Он вытащил из кармана пальто смятый конверт и показал его девушке.
– Вот, сегодня пришло… Мне пишут… мой отец… умер.
– Ой, Саша! Я… – Мадди прижала ладонь к губам. – Мне так жаль!
Саша кивнул.
– Лет двадцать назад отец был одним из лучших солистов балета Большого театра. Он сделал головокружительную карьеру. Я родился в Москве, в превосходной квартире. У родителей было все… Машина, ну все, что там считается престижным. Ты знаешь, в России звезды балета, да и вообще известные люди живут по-королевски. Но мой отец, как там выражаются, «не придерживался партийной линии». Он вообще не верил в коммунизм. Но, самое главное, он позволял себе обсуждать важных персон. Однажды вечером, когда мне было лет семь, отец не вернулся домой после спектакля. Просто не вернулся, и все… – Саша вытер глаза. – Мать пыталась узнать, где он, но не было никаких следов. Одно было ясно – он арестован. Мама думала, что его могли отправить в лагерь. А два года назад она тяжело заболела. Доктора говорили, что ей стало лучше, выписали из больницы, а через три недели она умерла. От инфаркта.
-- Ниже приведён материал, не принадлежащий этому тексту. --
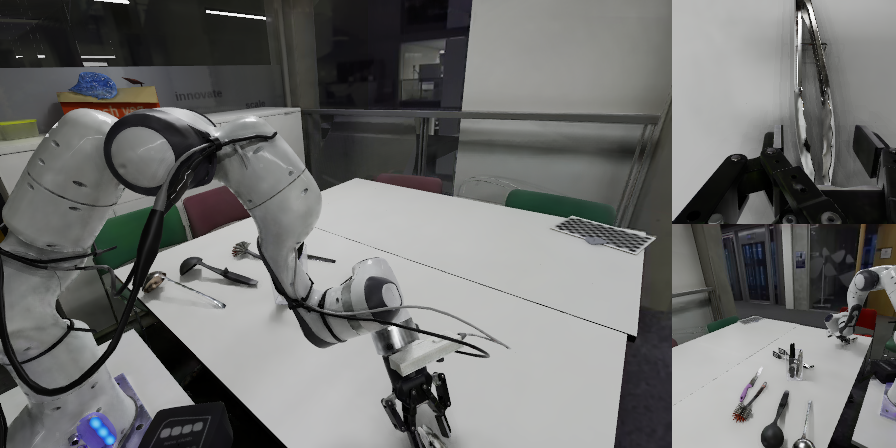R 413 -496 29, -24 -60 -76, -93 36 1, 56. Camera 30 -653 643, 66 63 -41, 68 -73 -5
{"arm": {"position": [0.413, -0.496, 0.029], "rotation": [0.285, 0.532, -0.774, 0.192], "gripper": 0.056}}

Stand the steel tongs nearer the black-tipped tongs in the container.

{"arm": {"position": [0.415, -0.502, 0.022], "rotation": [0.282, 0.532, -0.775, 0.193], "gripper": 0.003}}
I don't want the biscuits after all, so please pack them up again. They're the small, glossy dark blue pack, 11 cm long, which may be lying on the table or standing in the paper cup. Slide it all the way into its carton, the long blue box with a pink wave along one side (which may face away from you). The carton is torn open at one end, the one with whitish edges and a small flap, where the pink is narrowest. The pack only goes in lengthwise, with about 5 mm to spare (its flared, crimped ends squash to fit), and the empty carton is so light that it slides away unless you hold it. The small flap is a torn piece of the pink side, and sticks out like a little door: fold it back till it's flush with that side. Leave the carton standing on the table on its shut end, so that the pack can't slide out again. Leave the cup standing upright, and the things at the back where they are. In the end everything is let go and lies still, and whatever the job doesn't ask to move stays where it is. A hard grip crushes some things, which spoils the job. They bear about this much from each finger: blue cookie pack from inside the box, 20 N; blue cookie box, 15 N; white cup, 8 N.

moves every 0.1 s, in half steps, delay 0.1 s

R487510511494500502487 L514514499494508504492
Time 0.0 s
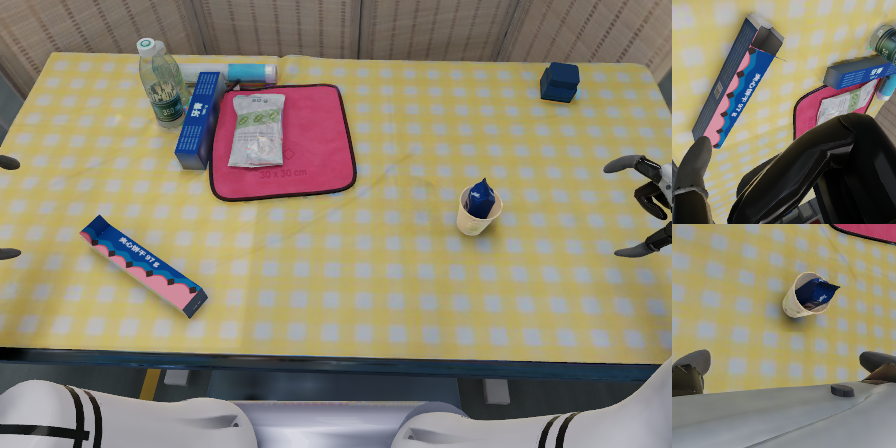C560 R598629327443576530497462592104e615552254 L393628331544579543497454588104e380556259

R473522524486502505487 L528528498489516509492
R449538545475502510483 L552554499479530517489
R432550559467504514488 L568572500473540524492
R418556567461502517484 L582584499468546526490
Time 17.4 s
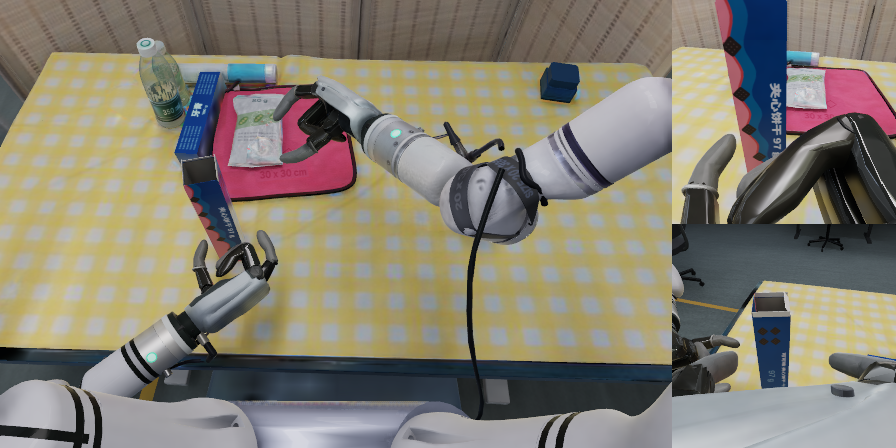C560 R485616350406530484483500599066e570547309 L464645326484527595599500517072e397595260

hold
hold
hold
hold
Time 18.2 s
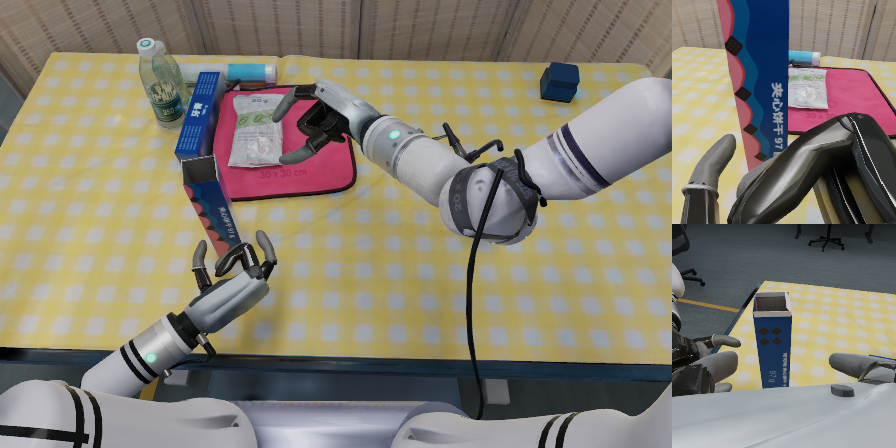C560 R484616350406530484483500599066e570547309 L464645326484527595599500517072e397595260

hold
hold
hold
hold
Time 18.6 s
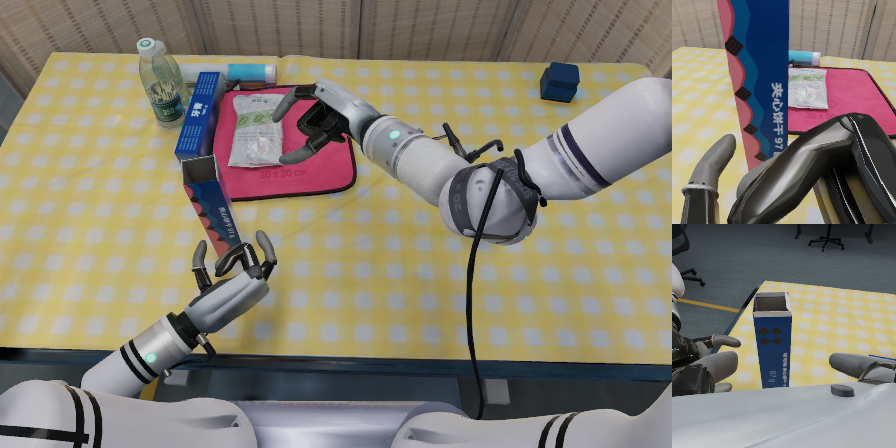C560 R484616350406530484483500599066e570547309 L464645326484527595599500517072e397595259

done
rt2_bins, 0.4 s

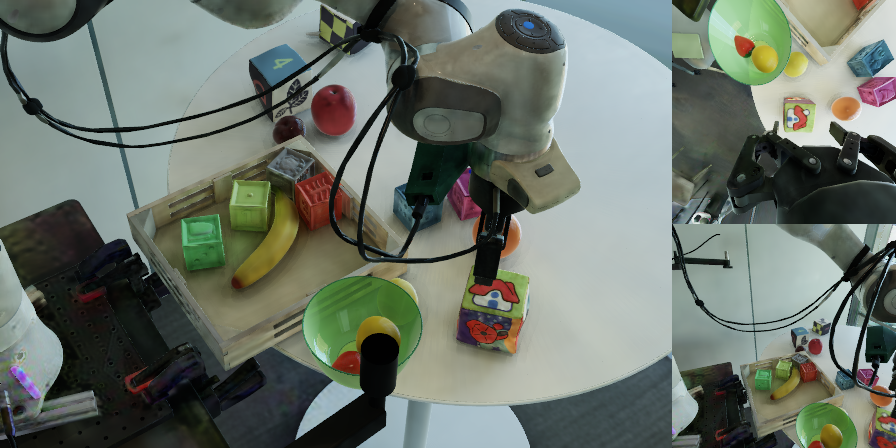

Саша помолчал, глядя на огонь, а Мадди, затаив дыхание, сидела, чувствуя, как у нее по щекам текут слезы, а сердце разрывается от боли. Саша снова заговорил:
– Я решил продолжать поиски отца. Начал с того, на чем остановилась мать. Мне повезло, я встретил одного чиновника, который помог мне искать папу.
– И он отыскал твоего отца, да? – тихо спросила Мадди.
Саша кивнул.
– Да, он узнал, что отец действительно был отправлен в один из лагерей в Сибири. В письме пишут, что папа умер шесть лет назад от туберкулеза.
– О, Саша! Мне так жаль…
– Ты знаешь, Мадлен, я не могу тебе передать, в какой страшной нищете жили мы с мамой после исчезновения отца. Ее внезапно уволили из Большого, хотя она была прекрасным дизайнером по костюмам. Моя учеба в училище при Большом театре, – Саша махнул рукой, – накрылась сразу. У нас не было ничего. Мама устроилась швеей на фабрику, но ее зарплаты хватало, чтобы не умереть с голоду.
– Значит, ты не учился в Большом?
– Нет. Из-за отца мне не позволили. Так что я брал уроки у одного педагога из хореографического училища, который помнил моего отца и с симпатией относился ко мне.